As we are preparing for a move to Portugal, we met yesterday with a tax accountant and reviewed our financial structures and tax liabilities without the NHR. The estimated taxes that we will pay in the US and Portugal are not enough to sway us from our plans to move and we are still very much excited about moving to Portugal. For us, it was helpful to get the facts and projections so we can decide based on the facts. Thank you for the great article.
Carol, thanks for the post. A lot of good thoughts from you and your fellow readers.
We are currently not living in Portugal, however, we are or should I say we were planning on becoming Portuguese tax residents. It may or may not make fiscal sense at this time.
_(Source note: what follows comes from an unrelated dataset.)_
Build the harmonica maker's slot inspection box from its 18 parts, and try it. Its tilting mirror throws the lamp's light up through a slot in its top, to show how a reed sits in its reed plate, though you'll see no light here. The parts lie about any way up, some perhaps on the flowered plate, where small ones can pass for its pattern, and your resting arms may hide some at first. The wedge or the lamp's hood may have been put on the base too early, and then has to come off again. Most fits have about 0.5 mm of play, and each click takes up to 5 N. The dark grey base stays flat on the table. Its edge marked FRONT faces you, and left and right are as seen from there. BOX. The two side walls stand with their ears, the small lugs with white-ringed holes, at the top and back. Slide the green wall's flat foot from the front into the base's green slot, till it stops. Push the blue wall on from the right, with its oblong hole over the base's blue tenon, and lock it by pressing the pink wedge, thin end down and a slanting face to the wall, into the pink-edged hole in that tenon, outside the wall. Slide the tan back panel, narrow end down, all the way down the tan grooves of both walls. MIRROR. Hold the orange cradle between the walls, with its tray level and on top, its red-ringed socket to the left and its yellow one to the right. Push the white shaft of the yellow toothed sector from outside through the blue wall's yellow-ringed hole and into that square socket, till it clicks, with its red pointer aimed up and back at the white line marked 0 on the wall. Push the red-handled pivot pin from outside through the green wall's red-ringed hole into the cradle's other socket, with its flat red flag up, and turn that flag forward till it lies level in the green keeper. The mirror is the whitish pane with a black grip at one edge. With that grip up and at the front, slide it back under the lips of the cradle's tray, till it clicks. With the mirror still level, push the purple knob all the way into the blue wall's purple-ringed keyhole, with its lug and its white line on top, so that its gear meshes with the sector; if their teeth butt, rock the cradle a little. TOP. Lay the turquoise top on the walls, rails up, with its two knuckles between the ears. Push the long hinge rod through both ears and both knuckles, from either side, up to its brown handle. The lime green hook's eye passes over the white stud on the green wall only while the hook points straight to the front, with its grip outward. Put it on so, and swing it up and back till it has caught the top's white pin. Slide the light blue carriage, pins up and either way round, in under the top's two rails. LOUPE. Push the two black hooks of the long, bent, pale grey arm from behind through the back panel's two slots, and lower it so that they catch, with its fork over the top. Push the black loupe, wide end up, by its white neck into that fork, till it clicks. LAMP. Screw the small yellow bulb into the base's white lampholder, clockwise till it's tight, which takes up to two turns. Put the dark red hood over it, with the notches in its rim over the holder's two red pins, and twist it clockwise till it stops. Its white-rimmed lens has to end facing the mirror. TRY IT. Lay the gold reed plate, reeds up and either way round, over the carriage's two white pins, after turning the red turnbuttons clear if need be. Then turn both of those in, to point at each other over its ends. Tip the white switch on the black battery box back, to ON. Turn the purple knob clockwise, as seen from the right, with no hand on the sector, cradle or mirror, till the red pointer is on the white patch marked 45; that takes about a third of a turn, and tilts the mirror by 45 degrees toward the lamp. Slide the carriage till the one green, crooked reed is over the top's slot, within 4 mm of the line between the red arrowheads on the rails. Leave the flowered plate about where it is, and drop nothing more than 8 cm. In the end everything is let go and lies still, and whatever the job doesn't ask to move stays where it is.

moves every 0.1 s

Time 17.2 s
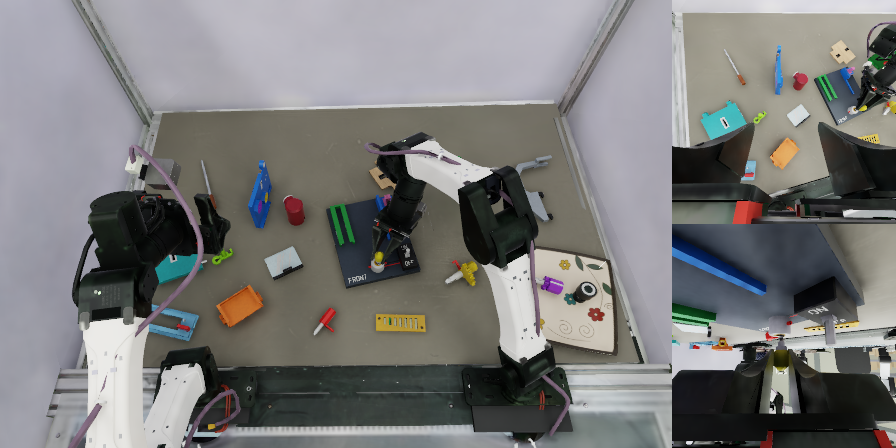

We found a cool calculator from mytaxes.pt, I used $42K or €39K a year in retirement income. Assuming a U.S. tax payer, married, filing jointly, and no other deduction except the standard deduction the IRS in the U.S. allows of ($27,700). Here is my quick math:
$42,000 less the standard deduction of ($27,700) = $14,300 taxable income at 10% or $1,430. That is an effective tax rate of 3.40%.
With the NHR, 10% tax on retirement income = about $4,200 per year
Without the NHR, €39,312, the calculator from mytaxes.pt came up with an effective tax of €8,634 or about 22%.
So without the NHR, the tax rate more than doubles.
My thoughts are at this point unless something changes, we will be Portuguese visitors under the 90 day tourist visa, and spend time in other non-schengen countries. €8,634 can buy at least two airplane tickets twice a year other parts of the world.